Tributes have been paid to her in this centenary year of women finally winning the vote in the UK.
“Eunice Guthrie Murray was a remarkable woman,” said director of Helensburgh Heroes, Phil Worms. “When we look back at the suffragist and suffragette movement and that period in our history we tend to recall the Pankhursts, Emily Davison or Nancy Astor and we overlook the contribution made, particularly in Scotland, by Eunice and others. She was an extremely important and active figure in the movement and one who deserves similar recognition.
“One hundred years later and we still have significant areas where improvement needs to be made in the fight for equality, gender pay gaps being a very current example, and we owe it to all the suffragettes not to become complacent but to continue to fight for equal rights.”
Dumbarton MSP Jackie Baillie said that without the efforts of pioneers like Murray she could not have been elected in 1999 as the first woman to represent the Dumbarton constituency.
“Eunice Guthrie Murray MBE is an inspiring role model for women,” she said. “She led the way in campaigning for equal rights, playing a national role in the suffrage movement and becoming the first woman to stand for election in Scotland.
“Without the efforts of pioneers like Eunice Guthrie Murray I could not have been elected as the first woman to represent the Dumbarton Constituency in 1999.
“She was one of more than 1000 women across the United Kingdom who were arrested in a politically-motivated crackdown against the suffrage movement.

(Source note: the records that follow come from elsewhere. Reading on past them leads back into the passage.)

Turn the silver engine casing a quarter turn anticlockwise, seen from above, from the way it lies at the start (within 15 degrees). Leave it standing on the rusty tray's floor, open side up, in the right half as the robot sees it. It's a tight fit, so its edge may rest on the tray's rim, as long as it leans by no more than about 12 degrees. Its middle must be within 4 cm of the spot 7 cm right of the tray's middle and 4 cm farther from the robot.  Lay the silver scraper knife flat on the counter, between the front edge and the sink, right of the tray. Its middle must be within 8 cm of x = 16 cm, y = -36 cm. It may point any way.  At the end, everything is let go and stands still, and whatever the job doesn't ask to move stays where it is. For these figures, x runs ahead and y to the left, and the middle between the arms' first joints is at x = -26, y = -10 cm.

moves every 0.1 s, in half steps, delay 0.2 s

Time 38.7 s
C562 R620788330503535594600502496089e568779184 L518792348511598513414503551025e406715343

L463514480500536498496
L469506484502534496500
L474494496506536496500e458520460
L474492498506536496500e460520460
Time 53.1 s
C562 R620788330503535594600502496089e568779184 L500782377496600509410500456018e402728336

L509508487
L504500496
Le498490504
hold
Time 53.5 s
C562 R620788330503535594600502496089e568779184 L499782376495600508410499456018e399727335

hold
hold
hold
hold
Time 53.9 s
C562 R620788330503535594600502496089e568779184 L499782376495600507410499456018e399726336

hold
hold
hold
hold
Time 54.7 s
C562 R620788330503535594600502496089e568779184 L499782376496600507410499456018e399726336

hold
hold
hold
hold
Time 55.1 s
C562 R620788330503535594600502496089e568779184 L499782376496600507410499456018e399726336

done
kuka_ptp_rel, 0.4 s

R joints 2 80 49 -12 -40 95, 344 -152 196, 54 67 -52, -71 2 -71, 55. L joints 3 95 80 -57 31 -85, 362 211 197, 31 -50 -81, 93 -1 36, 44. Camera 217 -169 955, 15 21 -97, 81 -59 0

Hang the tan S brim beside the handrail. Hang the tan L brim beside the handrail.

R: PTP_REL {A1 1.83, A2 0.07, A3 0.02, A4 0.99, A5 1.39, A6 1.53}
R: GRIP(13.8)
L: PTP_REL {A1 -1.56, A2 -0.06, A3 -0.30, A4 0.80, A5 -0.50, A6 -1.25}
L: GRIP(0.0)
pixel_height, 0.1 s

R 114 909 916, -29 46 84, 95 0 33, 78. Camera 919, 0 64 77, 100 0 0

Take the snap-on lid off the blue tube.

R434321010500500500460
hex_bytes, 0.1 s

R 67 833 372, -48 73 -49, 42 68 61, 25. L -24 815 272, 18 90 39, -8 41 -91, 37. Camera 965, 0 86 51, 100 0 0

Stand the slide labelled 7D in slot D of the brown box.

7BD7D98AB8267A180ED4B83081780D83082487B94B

“We owe them a debt of gratitude as we remember the sacrifices they made for a cause they knew was right. On the 100th anniversary of the 1918 Representation of the People Act we should celebrate their success and redouble our efforts to eradicate inequality.
“A century has passed since the first women won the right to vote but there is still a lot of work to do. The gap between men and women’s earnings at work is growing and Helensburgh and Lomond has never been represented in the UK Parliament by a female MP. We should not let another century go by before women and men are equal in all things.”